# Creating schema JSON files for Amazon Personalize schemas
<a name="how-it-works-dataset-schema"></a>

 After you [prepare your data](preparing-training-data.md), you are ready to create schema JSON files for each type of data that you are importing. These files outline the structure and content of your data, including column names and their data types.

 You use schema JSON files when you create an Amazon Personalize schema in [Creating a schema and a dataset](data-prep-creating-datasets.md). In Amazon Personalize, a *schema* is a resource that allows Amazon Personalize to parse the data when you import it into your dataset. You create a schema for each dataset you are using. 

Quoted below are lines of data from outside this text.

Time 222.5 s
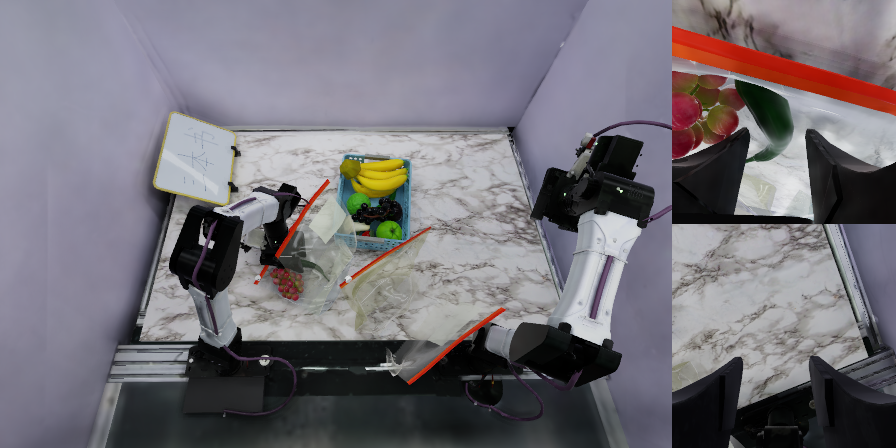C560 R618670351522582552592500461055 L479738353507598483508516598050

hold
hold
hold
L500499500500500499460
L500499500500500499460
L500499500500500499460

 For custom resources, each dataset has specific schema requirements. For Domain dataset groups, the domain you choose determines your dataset and schema requirements. Each domain has a default schema for each dataset type. When you create a dataset, you can either use the existing domain schema or create a new one by modifying the existing default schema. Use the default schema as a guide for what data to import for your domain. 

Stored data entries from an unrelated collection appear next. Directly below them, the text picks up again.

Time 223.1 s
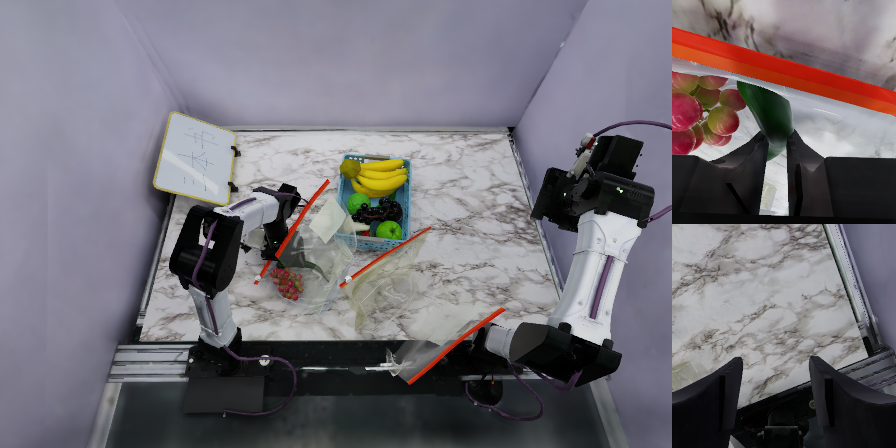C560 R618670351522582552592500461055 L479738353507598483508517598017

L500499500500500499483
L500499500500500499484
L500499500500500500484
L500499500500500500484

 The following sections provide custom and domain requirements for creating a schema JSON file for each dataset type. 

**Topics**
+ [Schema formatting requirements](#general-schema-requirements)
+ [VIDEO\$1ON\$1DEMAND datasets and schemas](VIDEO-ON-DEMAND-datasets-and-schemas.md)
+ [ECOMMERCE datasets and schemas](ECOMMERCE-datasets-and-schemas.md)
+ [Custom datasets and schemas](custom-datasets-and-schemas.md)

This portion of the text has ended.